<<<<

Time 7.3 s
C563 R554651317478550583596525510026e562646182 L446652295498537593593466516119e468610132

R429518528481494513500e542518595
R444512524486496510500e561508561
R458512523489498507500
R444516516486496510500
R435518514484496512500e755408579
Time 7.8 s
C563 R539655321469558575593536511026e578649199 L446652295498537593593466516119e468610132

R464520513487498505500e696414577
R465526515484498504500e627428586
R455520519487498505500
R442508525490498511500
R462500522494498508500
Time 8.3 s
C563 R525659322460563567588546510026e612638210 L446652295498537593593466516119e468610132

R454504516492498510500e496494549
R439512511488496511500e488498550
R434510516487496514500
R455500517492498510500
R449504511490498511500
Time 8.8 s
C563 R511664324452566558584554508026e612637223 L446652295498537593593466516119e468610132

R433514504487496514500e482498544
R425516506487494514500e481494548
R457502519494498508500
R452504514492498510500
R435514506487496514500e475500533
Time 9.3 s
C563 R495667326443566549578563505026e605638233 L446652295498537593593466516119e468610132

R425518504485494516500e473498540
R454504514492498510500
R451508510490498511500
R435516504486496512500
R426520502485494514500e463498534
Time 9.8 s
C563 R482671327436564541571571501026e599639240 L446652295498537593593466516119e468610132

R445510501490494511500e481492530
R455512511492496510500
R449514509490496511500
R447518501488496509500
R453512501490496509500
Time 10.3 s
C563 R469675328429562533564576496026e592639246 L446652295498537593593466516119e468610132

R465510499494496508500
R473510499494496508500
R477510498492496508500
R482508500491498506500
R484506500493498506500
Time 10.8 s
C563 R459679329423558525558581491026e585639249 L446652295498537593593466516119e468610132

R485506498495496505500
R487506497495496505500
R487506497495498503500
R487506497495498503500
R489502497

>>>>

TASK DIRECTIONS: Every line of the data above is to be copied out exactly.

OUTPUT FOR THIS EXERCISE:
Time 7.3 s
C563 R554651317478550583596525510026e562646182 L446652295498537593593466516119e468610132

R429518528481494513500e542518595
R444512524486496510500e561508561
R458512523489498507500
R444516516486496510500
R435518514484496512500e755408579
Time 7.8 s
C563 R539655321469558575593536511026e578649199 L446652295498537593593466516119e468610132

R464520513487498505500e696414577
R465526515484498504500e627428586
R455520519487498505500
R442508525490498511500
R462500522494498508500
Time 8.3 s
C563 R525659322460563567588546510026e612638210 L446652295498537593593466516119e468610132

R454504516492498510500e496494549
R439512511488496511500e488498550
R434510516487496514500
R455500517492498510500
R449504511490498511500
Time 8.8 s
C563 R511664324452566558584554508026e612637223 L446652295498537593593466516119e468610132

R433514504487496514500e482498544
R425516506487494514500e481494548
R457502519494498508500
R452504514492498510500
R435514506487496514500e475500533
Time 9.3 s
C563 R495667326443566549578563505026e605638233 L446652295498537593593466516119e468610132

R425518504485494516500e473498540
R454504514492498510500
R451508510490498511500
R435516504486496512500
R426520502485494514500e463498534
Time 9.8 s
C563 R482671327436564541571571501026e599639240 L446652295498537593593466516119e468610132

R445510501490494511500e481492530
R455512511492496510500
R449514509490496511500
R447518501488496509500
R453512501490496509500
Time 10.3 s
C563 R469675328429562533564576496026e592639246 L446652295498537593593466516119e468610132

R465510499494496508500
R473510499494496508500
R477510498492496508500
R482508500491498506500
R484506500493498506500
Time 10.8 s
C563 R459679329423558525558581491026e585639249 L446652295498537593593466516119e468610132

R485506498495496505500
R487506497495496505500
R487506497495498503500
R487506497495498503500
R489502497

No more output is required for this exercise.